Cost per click (CPC) and cost per mille (CPM) surged sharply across Meta and Google in Q2 2025 - and iGaming felt it harder than most. As auctions became denser and regulatory targeting narrowed available inventory, advertisers faced steep increases in acquisition costs.
Data from RockApp campaigns, combined with Appsflyer and agency-side benchmarks, confirm the pressure. In key iGaming verticals, average CPC rose by 18-24%, and CPM increased by up to 30% on Meta. Google followed with more moderate but still notable growth - especially in branded and competitive keyword groups.
This is no longer a seasonal fluctuation - it's a shift in paid media economics. Here's how iGaming marketers are adapting.
Q2 2025 Ad Cost Trends: What the Numbers Show
Meta (Facebook & Instagram)
- CPC (iGaming vertical): +21% QoQ
- CPM (Tier-1 GEOs): Up to $32 average (vs $24 in Q1)

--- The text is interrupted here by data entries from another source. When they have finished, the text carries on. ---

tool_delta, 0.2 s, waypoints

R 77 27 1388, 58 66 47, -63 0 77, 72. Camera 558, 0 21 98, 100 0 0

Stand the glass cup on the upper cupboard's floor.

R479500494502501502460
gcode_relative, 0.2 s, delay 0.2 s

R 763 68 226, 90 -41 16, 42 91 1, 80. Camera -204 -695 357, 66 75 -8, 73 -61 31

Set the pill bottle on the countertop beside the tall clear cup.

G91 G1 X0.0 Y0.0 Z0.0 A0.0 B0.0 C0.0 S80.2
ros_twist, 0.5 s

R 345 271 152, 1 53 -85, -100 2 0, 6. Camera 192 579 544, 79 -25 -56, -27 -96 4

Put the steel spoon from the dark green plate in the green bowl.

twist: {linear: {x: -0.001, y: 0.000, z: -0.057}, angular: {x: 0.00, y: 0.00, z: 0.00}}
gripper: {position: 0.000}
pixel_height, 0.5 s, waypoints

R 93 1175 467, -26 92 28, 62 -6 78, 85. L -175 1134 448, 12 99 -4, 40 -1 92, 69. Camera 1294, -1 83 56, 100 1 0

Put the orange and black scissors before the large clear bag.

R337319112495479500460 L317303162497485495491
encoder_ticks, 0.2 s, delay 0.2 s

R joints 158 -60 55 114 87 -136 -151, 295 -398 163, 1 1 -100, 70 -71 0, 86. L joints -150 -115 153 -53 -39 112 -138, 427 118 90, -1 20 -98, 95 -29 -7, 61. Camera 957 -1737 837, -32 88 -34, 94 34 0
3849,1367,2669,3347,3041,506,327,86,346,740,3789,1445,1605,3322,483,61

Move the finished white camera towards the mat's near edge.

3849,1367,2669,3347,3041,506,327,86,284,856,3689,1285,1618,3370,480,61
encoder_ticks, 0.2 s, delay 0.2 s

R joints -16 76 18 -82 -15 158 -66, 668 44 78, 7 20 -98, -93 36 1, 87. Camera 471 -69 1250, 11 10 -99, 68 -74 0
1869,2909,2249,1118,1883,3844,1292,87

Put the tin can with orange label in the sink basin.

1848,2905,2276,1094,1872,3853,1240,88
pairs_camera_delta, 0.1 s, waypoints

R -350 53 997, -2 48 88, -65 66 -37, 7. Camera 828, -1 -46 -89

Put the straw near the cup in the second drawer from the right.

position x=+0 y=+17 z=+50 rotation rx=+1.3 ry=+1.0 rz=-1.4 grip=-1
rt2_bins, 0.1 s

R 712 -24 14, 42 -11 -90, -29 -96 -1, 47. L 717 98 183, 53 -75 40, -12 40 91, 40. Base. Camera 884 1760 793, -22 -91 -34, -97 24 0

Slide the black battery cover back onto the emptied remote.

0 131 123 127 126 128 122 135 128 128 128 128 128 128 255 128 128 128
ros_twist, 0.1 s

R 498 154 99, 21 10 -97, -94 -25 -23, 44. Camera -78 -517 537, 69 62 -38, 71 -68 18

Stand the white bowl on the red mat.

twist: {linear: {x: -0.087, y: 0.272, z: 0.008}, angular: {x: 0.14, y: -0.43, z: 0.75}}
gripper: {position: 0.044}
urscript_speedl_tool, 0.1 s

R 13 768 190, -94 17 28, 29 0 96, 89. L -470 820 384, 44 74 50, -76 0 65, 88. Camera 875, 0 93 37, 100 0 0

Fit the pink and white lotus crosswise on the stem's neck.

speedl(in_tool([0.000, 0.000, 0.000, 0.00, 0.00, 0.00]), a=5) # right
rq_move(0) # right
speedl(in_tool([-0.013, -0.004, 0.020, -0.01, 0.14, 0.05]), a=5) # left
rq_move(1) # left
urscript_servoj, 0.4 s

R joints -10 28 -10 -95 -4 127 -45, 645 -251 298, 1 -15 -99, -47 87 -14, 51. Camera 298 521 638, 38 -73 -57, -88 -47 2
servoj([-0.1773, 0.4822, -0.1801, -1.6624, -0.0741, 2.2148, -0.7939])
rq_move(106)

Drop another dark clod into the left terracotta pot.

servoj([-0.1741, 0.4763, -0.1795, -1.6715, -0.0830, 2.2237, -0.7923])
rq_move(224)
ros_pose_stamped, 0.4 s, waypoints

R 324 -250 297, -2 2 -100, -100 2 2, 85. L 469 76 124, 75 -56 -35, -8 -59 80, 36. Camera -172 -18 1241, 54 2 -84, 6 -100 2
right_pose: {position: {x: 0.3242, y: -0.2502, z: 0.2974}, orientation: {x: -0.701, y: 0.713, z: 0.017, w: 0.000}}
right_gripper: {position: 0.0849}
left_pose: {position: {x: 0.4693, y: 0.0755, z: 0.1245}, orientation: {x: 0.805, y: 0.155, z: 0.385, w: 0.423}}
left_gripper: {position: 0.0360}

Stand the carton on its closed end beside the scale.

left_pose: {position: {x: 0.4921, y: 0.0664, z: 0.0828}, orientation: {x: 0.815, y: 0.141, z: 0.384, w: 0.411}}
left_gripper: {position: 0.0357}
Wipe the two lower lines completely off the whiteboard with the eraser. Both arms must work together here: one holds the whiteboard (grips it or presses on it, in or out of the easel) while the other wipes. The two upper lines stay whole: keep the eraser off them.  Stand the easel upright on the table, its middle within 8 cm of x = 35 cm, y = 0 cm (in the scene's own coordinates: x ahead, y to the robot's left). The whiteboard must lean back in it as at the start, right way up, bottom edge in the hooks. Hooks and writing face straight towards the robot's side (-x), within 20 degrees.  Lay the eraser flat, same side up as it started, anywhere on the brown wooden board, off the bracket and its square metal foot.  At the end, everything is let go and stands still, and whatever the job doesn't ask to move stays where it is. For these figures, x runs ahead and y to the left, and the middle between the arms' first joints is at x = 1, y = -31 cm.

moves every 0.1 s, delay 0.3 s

- Top cost drivers: Limited inventory, reduced optimization windows, aggressive auction bidding from fintech and crypto brands
- Best performing placements: Reels, Stories, Audience Network native
Google Ads (Search & UAC)
- CPC (branded queries): +14%
- CPC (non-branded): +20–22% across casino/slot terms
- CPM (UAC App campaigns): +17%
- Top pressure points: Auto-applied recommendations increasing bids; aggressive local campaigns by white-label operators
These jumps hit both acquisition and retargeting budgets. Campaigns without clear performance infrastructure suffered from inflated CPL and suppressed ROAS.
Why iGaming Was Hit Harder
Paid acquisition in iGaming depends on tight targeting, fast creative iteration, and precise pacing. In Q2, several forces aligned to increase friction:
- Ad policy restrictions limited audience expansion
- Auction intensity from non-iGaming verticals pushed up floor prices
- Regulatory updates in EU narrowed retargeting and lookalike pool depth
As a result, ROAS volatility increased by 15-20% across high-volume campaigns in regulated GEOs.
RockApp’s Performance-Proven Adjustments
Our teams restructured budget allocation and funnel strategy in Q2 to maintain CPA stability. Key levers included:
1. GEO Weight Rebalancing
Shifted ~27% of test budget to Tier‑2 GEOs with lower CPM floors and stable conversion quality - including parts of LATAM, CEE, and selected African markets.
2. Creative Signal Structuring
Used data-validated hooks with clear user journey mapping in first 3 seconds of video. Dynamic win state and compliance-safe overlays became standard.
3. Keyword Tiering & Pacing
Split brand campaigns into precision and conquest clusters, with pacing rules based on cost tolerance thresholds. Automated pausing by keyword CPI delta.
4. Retargeting Simplification
Consolidated audience pools for retargeting across Meta placements to concentrate signal density and improve frequency-to-conversion ratios.
Recommendations for Media Buyers in Q3
- Rebuild keyword structures. Align budgets to intent clusters. Avoid overlap between cold intent and conquest campaigns.
- Control creative burn. Prioritize ad units with performance lifecycle >4 days. Build variants that support multistage interaction.
- Plan creative refresh by GEO. Avoid global launches. Instead, roll out regionally to observe platform-specific fatigue.
- Pace retargeting by conversion window. Shorten refresh cycles in Tier‑1 GEOs, extend in mid-market regions.
- Hold margin-based CPA targets. If bids rise, match them only when downstream ROAS data justifies. Avoid chasing CPM without LTV validation.
Conclusion
Q2 2025 showed that performance buying in iGaming now demands more than campaign setup. It requires structure, signal depth, and strategic control. With costs rising, the strongest teams are those who adjust fast - not by chasing cheap traffic, but by reallocating smart, refreshing creatives with intent, and building systems that scale sustainably.
At RockApp, we continue to refine acquisition strategies built around cost control, creative performance, and GEO-specific infrastructure. The path forward is not to spend more - it’s to build better.